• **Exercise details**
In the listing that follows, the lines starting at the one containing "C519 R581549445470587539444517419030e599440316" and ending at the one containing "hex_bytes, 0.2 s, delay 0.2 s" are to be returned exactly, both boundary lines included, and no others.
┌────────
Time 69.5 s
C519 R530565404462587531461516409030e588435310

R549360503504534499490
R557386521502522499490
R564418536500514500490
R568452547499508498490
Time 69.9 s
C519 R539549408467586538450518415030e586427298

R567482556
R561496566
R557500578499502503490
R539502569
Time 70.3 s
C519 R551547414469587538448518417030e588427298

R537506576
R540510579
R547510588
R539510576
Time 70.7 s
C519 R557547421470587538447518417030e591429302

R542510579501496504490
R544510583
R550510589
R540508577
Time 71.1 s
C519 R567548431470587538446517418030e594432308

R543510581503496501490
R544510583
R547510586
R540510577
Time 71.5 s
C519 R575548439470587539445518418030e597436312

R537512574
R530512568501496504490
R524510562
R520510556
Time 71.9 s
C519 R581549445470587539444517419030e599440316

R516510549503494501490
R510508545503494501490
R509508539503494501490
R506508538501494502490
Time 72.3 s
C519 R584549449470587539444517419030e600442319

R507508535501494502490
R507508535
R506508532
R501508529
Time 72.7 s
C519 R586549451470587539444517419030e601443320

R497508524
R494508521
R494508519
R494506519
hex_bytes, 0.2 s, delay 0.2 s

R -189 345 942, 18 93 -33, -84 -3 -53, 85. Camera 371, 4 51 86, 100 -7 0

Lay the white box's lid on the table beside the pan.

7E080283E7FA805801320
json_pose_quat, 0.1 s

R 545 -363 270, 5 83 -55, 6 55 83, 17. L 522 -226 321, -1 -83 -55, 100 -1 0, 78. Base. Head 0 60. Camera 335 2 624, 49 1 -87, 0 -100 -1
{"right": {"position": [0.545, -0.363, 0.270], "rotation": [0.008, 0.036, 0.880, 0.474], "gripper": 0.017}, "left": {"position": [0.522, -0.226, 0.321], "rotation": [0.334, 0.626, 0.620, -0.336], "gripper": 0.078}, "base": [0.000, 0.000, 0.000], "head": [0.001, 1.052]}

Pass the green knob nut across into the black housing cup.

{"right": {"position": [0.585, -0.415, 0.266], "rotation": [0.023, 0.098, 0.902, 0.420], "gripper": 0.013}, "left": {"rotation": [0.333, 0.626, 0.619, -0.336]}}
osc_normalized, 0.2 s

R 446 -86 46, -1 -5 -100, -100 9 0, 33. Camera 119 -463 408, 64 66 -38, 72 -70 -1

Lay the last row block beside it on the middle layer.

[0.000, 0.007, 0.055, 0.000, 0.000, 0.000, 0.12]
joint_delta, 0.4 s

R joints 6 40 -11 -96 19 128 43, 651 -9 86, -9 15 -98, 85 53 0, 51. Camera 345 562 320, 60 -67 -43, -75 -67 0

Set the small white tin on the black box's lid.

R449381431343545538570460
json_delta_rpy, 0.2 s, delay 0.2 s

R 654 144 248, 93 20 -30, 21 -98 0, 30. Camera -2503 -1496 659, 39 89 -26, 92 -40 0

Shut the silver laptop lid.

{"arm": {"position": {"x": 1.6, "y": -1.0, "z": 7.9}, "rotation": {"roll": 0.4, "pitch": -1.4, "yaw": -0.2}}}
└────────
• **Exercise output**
C519 R581549445470587539444517419030e599440316

R516510549503494501490
R510508545503494501490
R509508539503494501490
R506508538501494502490
Time 72.3 s
C519 R584549449470587539444517419030e600442319

R507508535501494502490
R507508535
R506508532
R501508529
Time 72.7 s
C519 R586549451470587539444517419030e601443320

R497508524
R494508521
R494508519
R494506519
hex_bytes, 0.2 s, delay 0.2 s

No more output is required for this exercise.